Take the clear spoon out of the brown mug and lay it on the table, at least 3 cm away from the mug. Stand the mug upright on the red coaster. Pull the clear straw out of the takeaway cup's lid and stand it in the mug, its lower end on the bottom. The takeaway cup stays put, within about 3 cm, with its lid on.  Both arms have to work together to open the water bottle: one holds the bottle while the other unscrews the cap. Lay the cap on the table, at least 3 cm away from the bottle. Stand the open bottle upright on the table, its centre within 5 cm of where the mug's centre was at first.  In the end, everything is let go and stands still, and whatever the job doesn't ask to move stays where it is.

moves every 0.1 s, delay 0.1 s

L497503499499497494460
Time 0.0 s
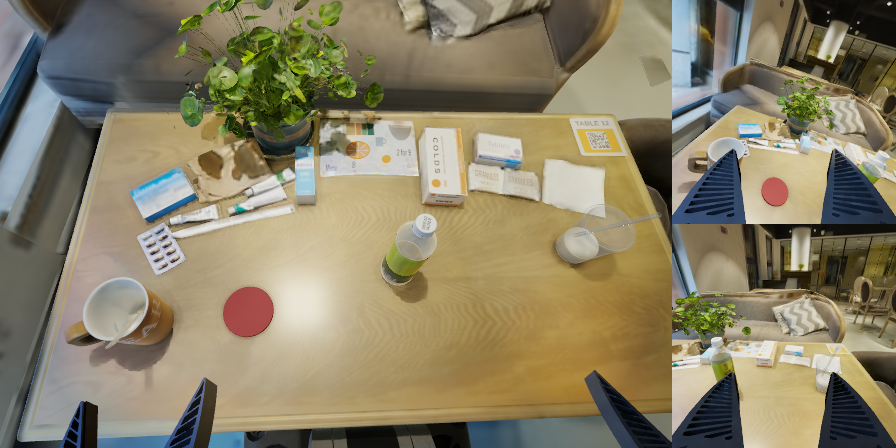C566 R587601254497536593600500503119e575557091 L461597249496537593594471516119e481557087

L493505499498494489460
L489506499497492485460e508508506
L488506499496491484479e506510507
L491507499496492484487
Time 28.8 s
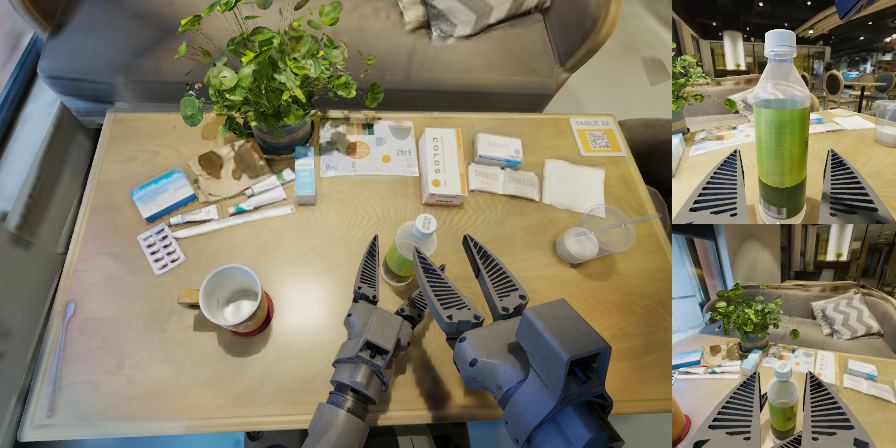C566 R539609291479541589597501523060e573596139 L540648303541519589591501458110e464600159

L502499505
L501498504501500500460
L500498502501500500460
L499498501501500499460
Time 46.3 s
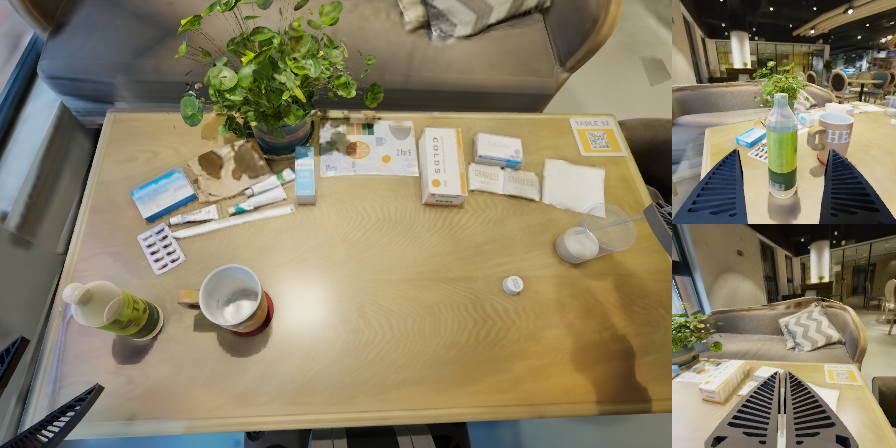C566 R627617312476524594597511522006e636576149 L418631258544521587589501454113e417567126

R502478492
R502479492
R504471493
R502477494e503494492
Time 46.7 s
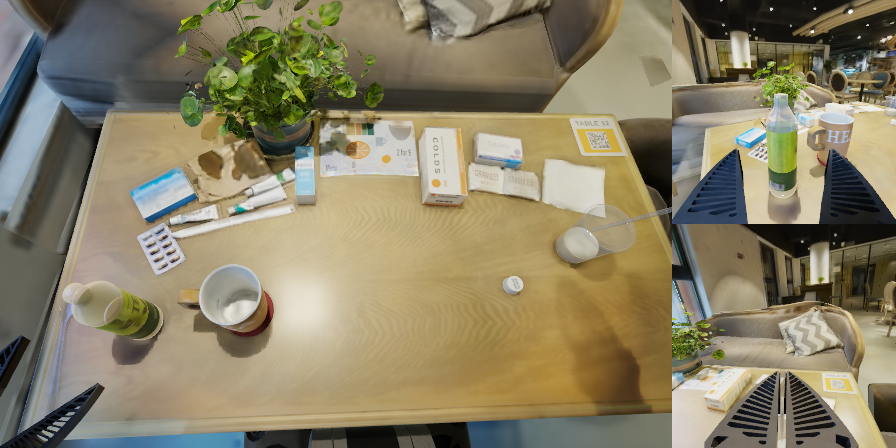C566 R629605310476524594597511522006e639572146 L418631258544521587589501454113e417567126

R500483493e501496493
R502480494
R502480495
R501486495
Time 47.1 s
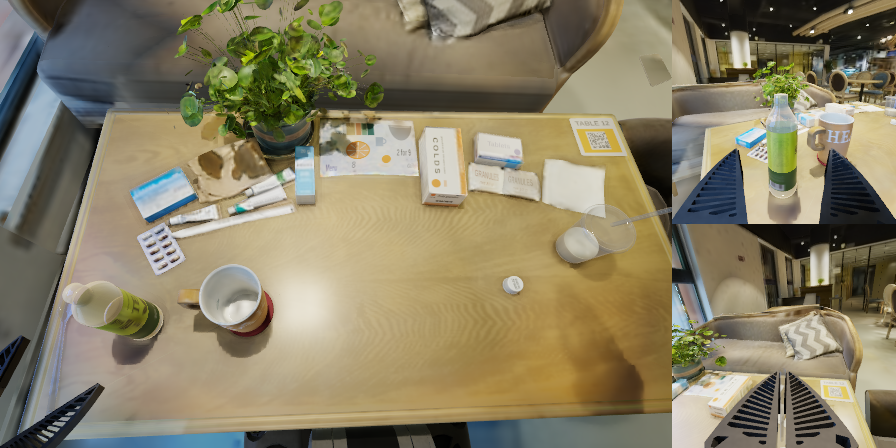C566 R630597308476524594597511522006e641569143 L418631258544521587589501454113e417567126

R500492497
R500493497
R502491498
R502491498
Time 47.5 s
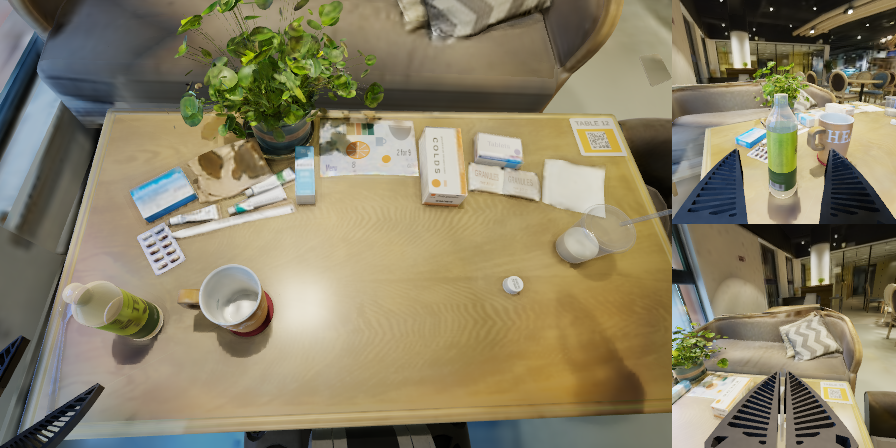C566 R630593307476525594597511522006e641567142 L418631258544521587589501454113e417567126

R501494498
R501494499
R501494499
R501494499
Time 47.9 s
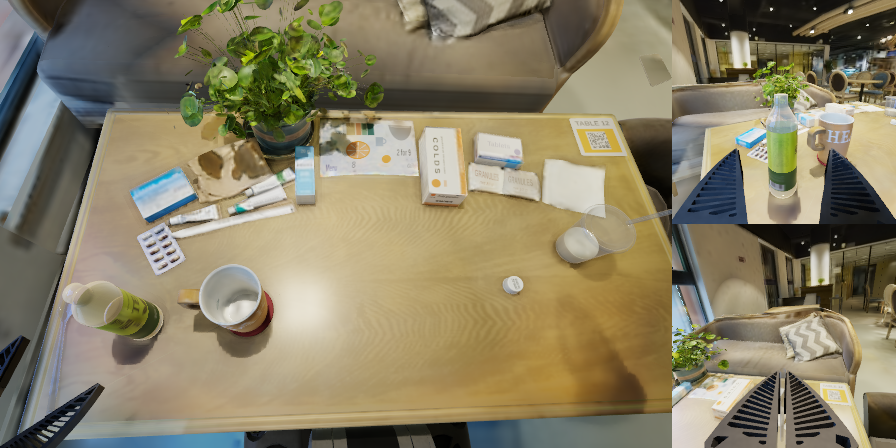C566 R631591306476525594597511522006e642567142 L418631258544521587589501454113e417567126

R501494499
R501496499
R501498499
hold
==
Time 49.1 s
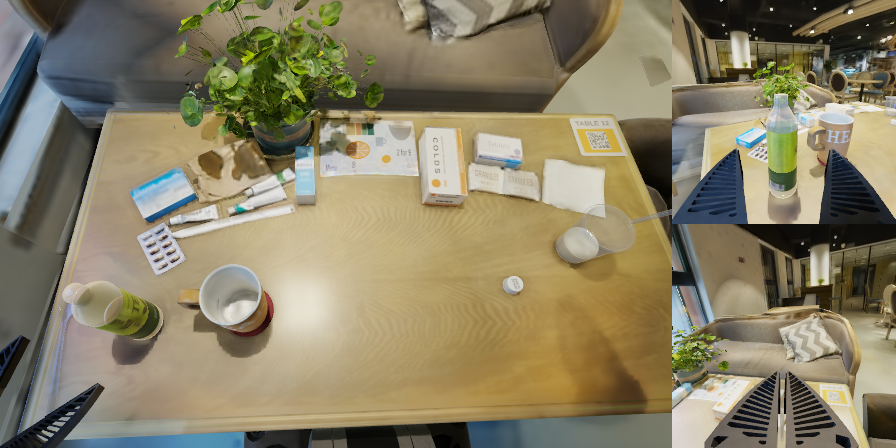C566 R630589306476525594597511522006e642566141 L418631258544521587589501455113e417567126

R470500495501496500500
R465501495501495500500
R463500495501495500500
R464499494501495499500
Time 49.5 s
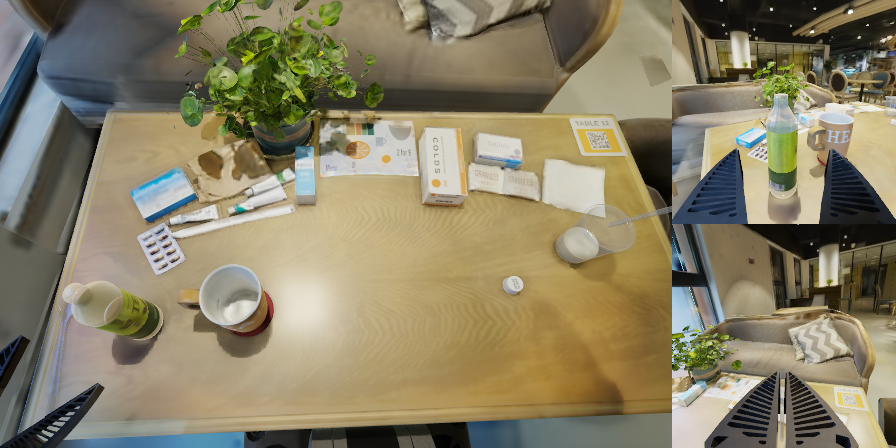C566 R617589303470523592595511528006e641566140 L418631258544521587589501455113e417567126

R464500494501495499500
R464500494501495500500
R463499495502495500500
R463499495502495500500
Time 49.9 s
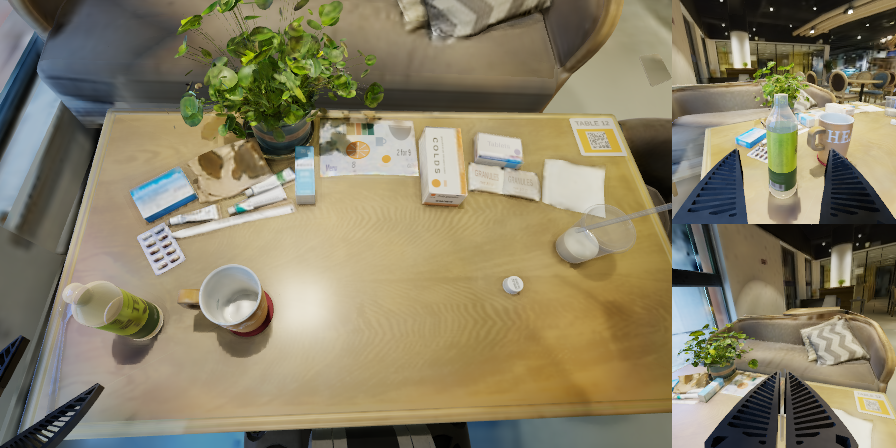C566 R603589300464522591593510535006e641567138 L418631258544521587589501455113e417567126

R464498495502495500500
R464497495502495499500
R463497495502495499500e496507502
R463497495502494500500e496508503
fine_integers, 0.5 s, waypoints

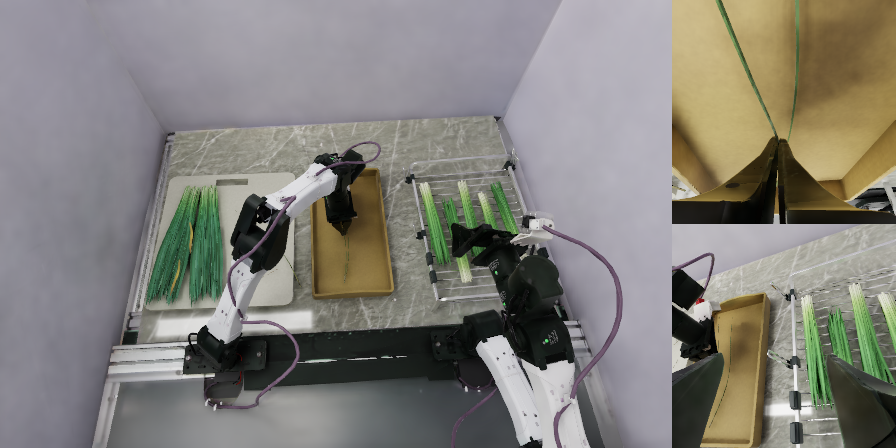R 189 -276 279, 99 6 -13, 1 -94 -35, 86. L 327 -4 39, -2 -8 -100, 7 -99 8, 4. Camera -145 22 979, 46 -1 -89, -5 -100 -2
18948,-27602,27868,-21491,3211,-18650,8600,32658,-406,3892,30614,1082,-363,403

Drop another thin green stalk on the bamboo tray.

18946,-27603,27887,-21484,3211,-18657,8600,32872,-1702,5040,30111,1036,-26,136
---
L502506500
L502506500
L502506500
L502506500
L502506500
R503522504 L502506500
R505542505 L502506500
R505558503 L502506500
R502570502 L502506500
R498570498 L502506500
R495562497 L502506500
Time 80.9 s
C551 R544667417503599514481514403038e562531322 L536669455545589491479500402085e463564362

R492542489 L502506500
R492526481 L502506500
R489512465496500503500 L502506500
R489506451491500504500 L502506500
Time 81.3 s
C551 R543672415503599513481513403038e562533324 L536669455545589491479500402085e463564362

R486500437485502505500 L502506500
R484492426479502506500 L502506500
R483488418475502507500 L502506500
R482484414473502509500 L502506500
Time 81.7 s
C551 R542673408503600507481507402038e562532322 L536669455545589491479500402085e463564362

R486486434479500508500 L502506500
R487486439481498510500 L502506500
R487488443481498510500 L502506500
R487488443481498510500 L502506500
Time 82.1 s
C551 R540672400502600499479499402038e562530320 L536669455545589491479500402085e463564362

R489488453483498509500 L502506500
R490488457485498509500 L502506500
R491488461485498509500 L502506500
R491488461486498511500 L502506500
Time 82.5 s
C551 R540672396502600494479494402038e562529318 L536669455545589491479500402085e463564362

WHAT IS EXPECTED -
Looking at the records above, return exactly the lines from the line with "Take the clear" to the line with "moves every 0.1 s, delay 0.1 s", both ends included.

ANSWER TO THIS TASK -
Take the clear spoon out of the brown mug and lay it on the table, at least 3 cm away from the mug. Stand the mug upright on the red coaster. Pull the clear straw out of the takeaway cup's lid and stand it in the mug, its lower end on the bottom. The takeaway cup stays put, within about 3 cm, with its lid on.  Both arms have to work together to open the water bottle: one holds the bottle while the other unscrews the cap. Lay the cap on the table, at least 3 cm away from the bottle. Stand the open bottle upright on the table, its centre within 5 cm of where the mug's centre was at first.  In the end, everything is let go and stands still, and whatever the job doesn't ask to move stays where it is.

moves every 0.1 s, delay 0.1 s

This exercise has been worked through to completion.